The Postnatal Risk, Resuscitation Success Rate and Outcomes of Pediatric Sudden Death in Taiwan.

作者信息

Liu Hsin-Ming, Wu Mei-Hwan, Tseng Wei-Chieh, Chiu Sheunn-Nan, Chen Hui-Chi, Kao Feng-Yu, Huang San-Kuei

机构信息

Department of Emergency Medicine.

Pediatrics.

出版信息

Acta Cardiol Sin. 2021 May;37(3):296-304. doi: 10.6515/ACS.202105_37(3).20201019C.

Abstract

BACKGROUND

The epidemiology of pediatric potentially sudden death (SD) events and the rescue rate remain unclear.

METHODS

We established a birth cohort (2000-2014) from a national database 2000-2015.

RESULTS

Of 3,097,277 live births, we identified 3126 children (56.1% male) with potentially SD events, including 887 who were rescued. The cumulative risk of potentially SD events for each neonate was 0.30, 0.62, 0.91, 1.05, and 1.13 per 1000 by 2 months, 0, 5, 11 and 14 years of age, respectively. Overall, 28.3% of the children were rescued from SD events, with a higher rate in neonates (69.6%) but lower rate in postneonatal infants. A cardiac diagnosis was noted in 596 (19.1%) patients, including congenital heart disease (CHD) (388), cardiac arrest (151), cardiomyopathy (23), myocarditis (12), Kawasaki disease (7) and arrhythmia (36). Coexisting severe CHD and events in postneonatal infancy were associated with a lower chance of resuscitation, whereas events within 1 week of age had a higher chance of resuscitation. Anoxic brain damage was noted in 174 (19.7%) patients and late death occurred in 348 (39.3%) patients after being rescued from SD. Late death was more common in males, those with anoxic brain damage, those with coexisting severe CHD, and postneonatal infants.

CONCLUSIONS

In this birth cohort study, the postnatal cumulative risk of potentially SD events was 1 in 885 newborns by 14 years of age. Postneonatal infants and those with coexisting severe CHD had the highest risk and worst outcomes.

摘要

背景

小儿潜在猝死(SD)事件的流行病学情况及抢救率仍不明确。

方法

我们从2000 - 2015年的国家数据库中建立了一个出生队列(2000 - 2014年)。

结果

在3097277例活产婴儿中,我们识别出3126名有潜在SD事件的儿童(男性占56.1%),其中887名被抢救过来。每1000名新生儿在2个月、0岁、5岁、11岁和14岁时发生潜在SD事件的累积风险分别为0.30、0.62、0.91、1.05和1.13。总体而言,28.3%的儿童从SD事件中被抢救过来,新生儿的抢救率较高(69.6%),但新生儿期后的婴儿抢救率较低。
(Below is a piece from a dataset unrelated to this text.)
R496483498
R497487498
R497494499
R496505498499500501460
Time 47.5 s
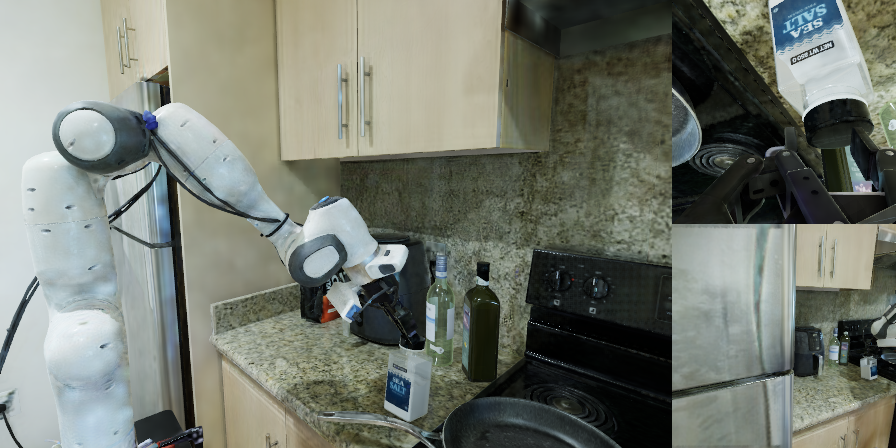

596例(19.1%)患者有心脏诊断,包括先天性心脏病(CHD)(388例)、心脏骤停(151例)、心肌病(23例)、心肌炎(12例)、川崎病(7例)和心律失常(36例)。并存严重CHD以及新生儿期后婴儿发生的事件与复苏成功率较低相关,而1周龄内发生的事件复苏成功率较高。174例(19.7%)患者出现缺氧性脑损伤,348例(39.3%)患者在从SD中被抢救过来后发生晚期死亡。晚期死亡在男性、有缺氧性脑损伤的患者、并存严重CHD的患者以及新生儿期后的婴儿中更为常见。

结论

在这项出生队列研究中,到14岁时,出生后潜在SD事件的累积风险为每885名新生儿中有1例。新生儿期后的婴儿以及并存严重CHD的婴儿风险最高且预后最差。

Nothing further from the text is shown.